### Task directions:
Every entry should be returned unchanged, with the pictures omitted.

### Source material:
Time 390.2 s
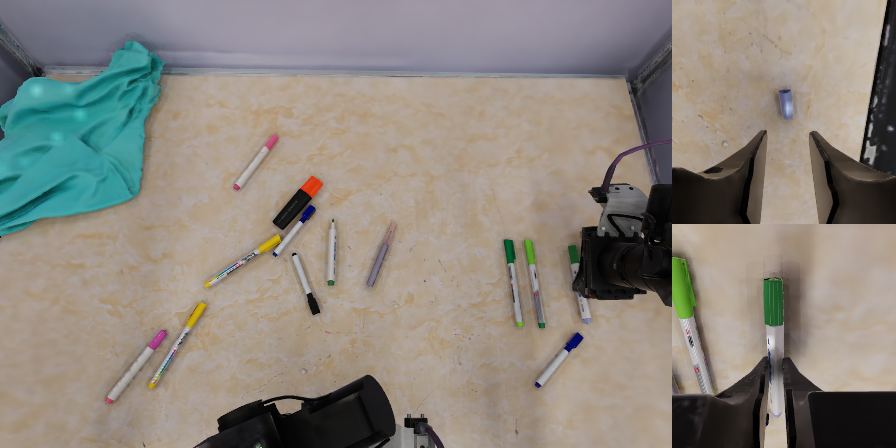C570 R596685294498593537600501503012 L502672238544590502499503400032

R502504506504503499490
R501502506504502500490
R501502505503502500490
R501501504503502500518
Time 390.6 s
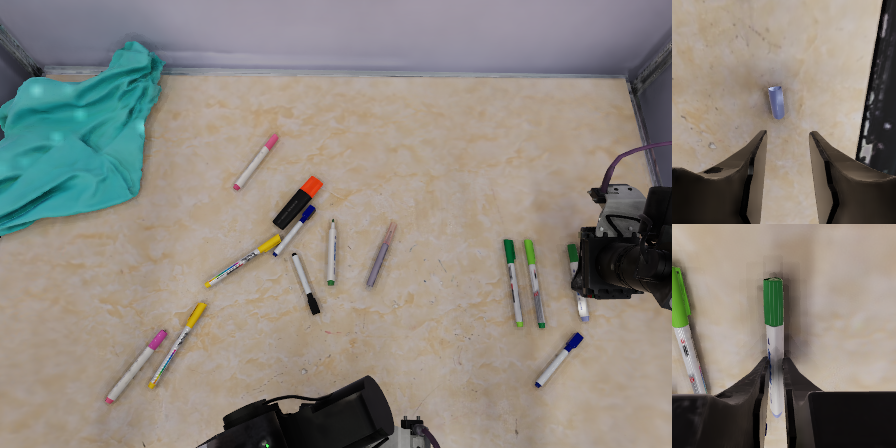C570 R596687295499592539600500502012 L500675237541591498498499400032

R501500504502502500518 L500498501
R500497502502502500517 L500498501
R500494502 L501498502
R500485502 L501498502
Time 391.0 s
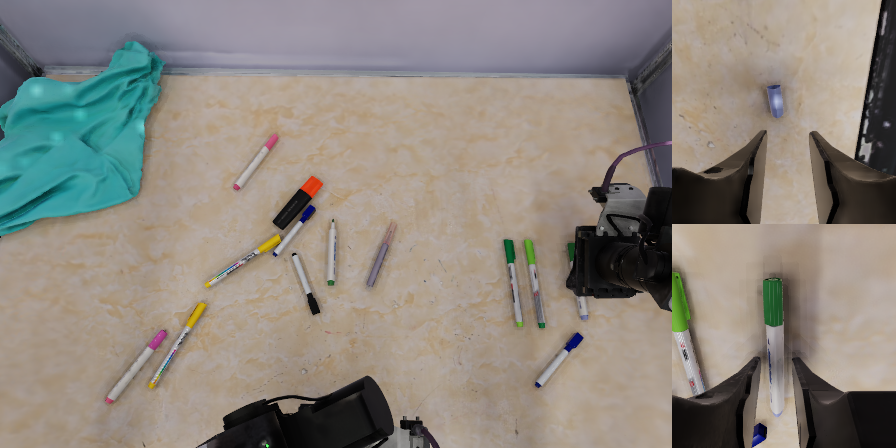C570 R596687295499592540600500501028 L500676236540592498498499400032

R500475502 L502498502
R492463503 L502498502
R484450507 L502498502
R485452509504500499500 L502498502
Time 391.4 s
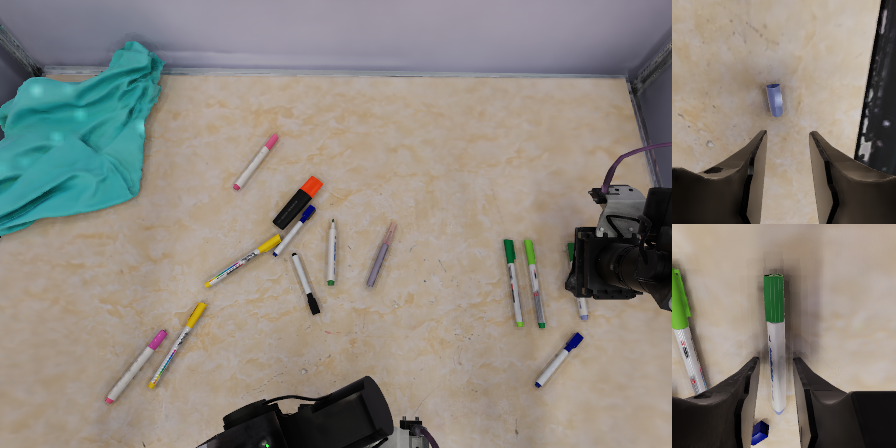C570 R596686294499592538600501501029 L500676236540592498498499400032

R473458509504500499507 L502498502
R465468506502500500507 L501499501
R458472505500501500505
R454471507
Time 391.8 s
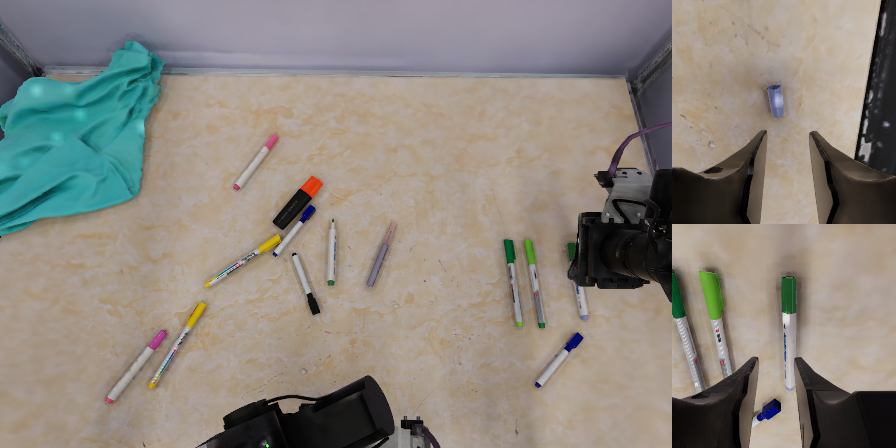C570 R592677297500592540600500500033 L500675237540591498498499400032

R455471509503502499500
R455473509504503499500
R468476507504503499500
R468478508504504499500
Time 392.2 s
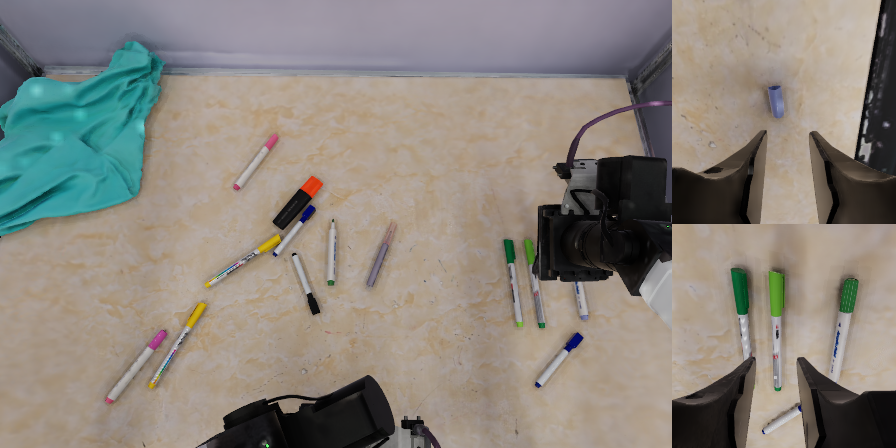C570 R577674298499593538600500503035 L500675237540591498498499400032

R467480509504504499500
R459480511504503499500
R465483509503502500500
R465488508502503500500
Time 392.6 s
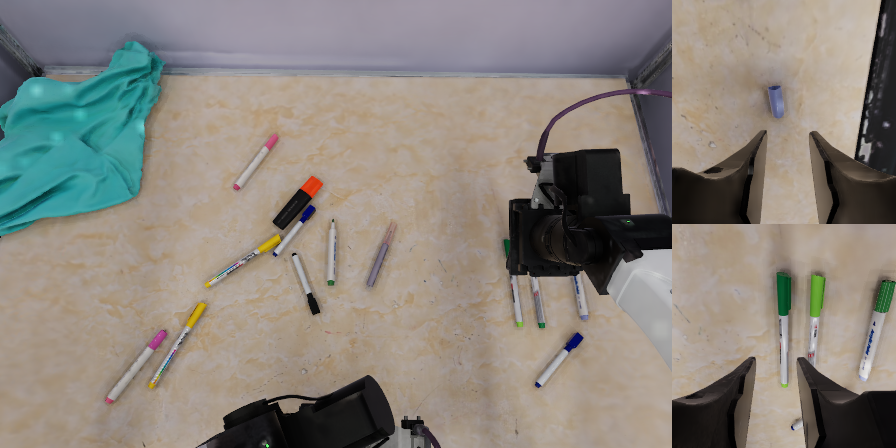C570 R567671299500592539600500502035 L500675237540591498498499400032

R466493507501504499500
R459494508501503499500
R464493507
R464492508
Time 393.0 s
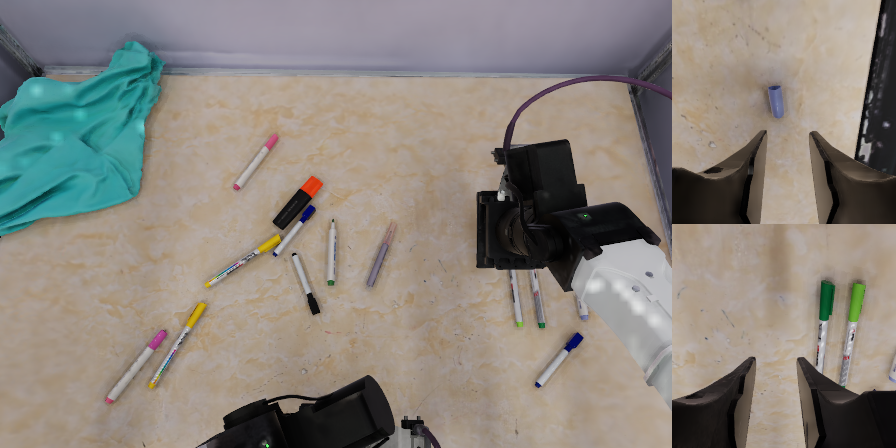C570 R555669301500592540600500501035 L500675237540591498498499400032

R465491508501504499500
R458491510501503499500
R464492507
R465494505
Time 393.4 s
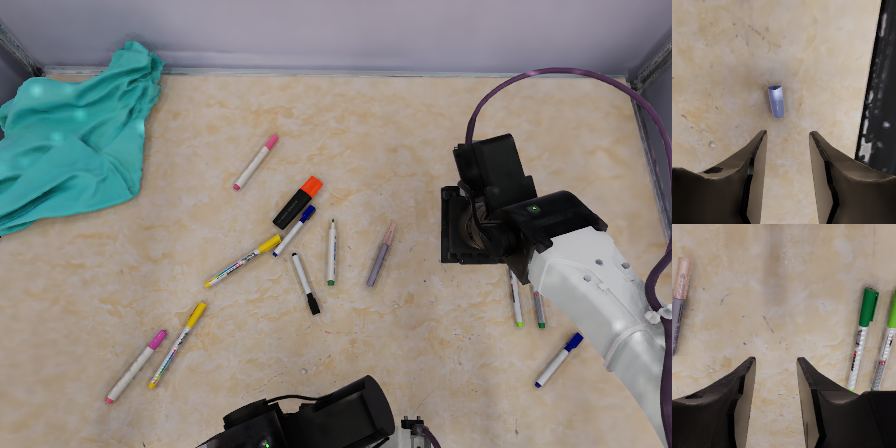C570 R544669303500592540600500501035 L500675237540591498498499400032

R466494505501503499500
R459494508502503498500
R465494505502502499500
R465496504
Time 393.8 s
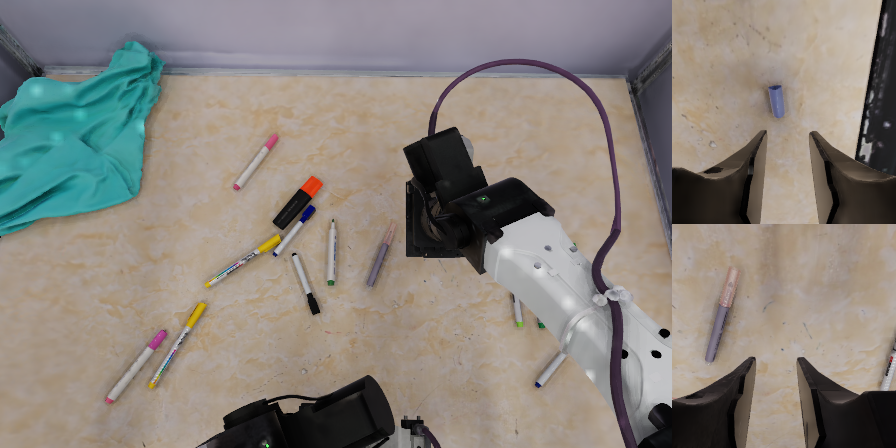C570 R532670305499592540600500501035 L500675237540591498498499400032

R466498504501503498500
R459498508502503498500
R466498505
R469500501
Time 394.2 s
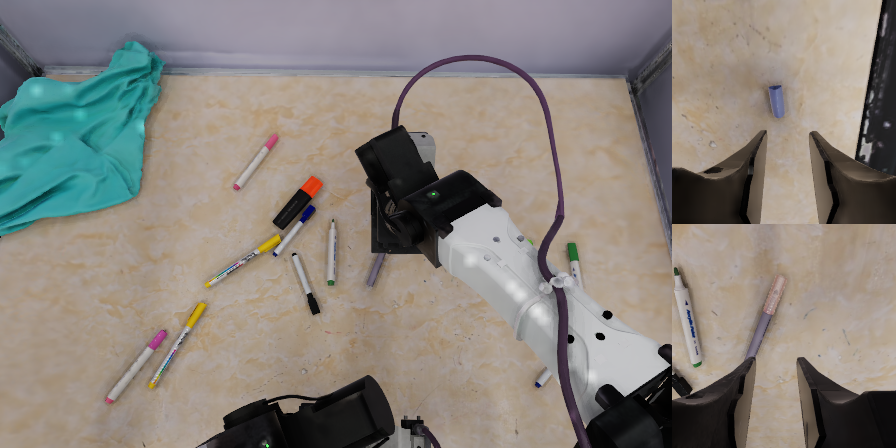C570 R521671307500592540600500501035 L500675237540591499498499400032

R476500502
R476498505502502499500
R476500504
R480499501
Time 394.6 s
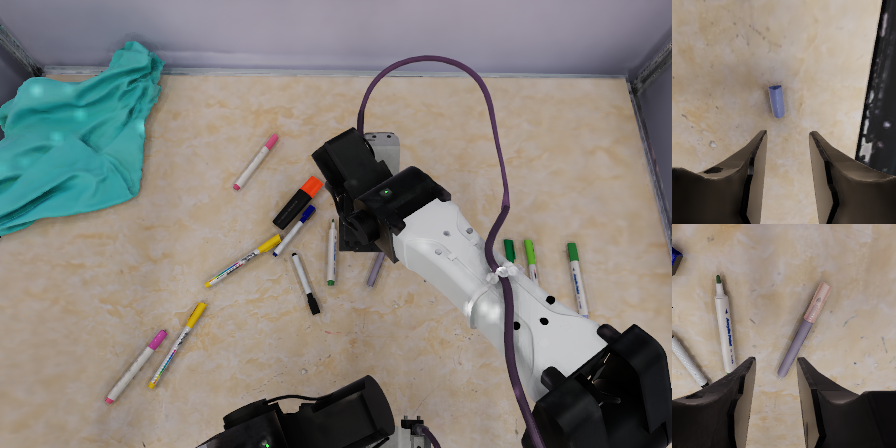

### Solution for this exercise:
Time 390.2 s
C570 R596685294498593537600501503012 L502672238544590502499503400032

R502504506504503499490
R501502506504502500490
R501502505503502500490
R501501504503502500518
Time 390.6 s
C570 R596687295499592539600500502012 L500675237541591498498499400032

R501500504502502500518 L500498501
R500497502502502500517 L500498501
R500494502 L501498502
R500485502 L501498502
Time 391.0 s
C570 R596687295499592540600500501028 L500676236540592498498499400032

R500475502 L502498502
R492463503 L502498502
R484450507 L502498502
R485452509504500499500 L502498502
Time 391.4 s
C570 R596686294499592538600501501029 L500676236540592498498499400032

R473458509504500499507 L502498502
R465468506502500500507 L501499501
R458472505500501500505
R454471507
Time 391.8 s
C570 R592677297500592540600500500033 L500675237540591498498499400032

R455471509503502499500
R455473509504503499500
R468476507504503499500
R468478508504504499500
Time 392.2 s
C570 R577674298499593538600500503035 L500675237540591498498499400032

R467480509504504499500
R459480511504503499500
R465483509503502500500
R465488508502503500500
Time 392.6 s
C570 R567671299500592539600500502035 L500675237540591498498499400032

R466493507501504499500
R459494508501503499500
R464493507
R464492508
Time 393.0 s
C570 R555669301500592540600500501035 L500675237540591498498499400032

R465491508501504499500
R458491510501503499500
R464492507
R465494505
Time 393.4 s
C570 R544669303500592540600500501035 L500675237540591498498499400032

R466494505501503499500
R459494508502503498500
R465494505502502499500
R465496504
Time 393.8 s
C570 R532670305499592540600500501035 L500675237540591498498499400032

R466498504501503498500
R459498508502503498500
R466498505
R469500501
Time 394.2 s
C570 R521671307500592540600500501035 L500675237540591499498499400032

R476500502
R476498505502502499500
R476500504
R480499501
Time 394.6 s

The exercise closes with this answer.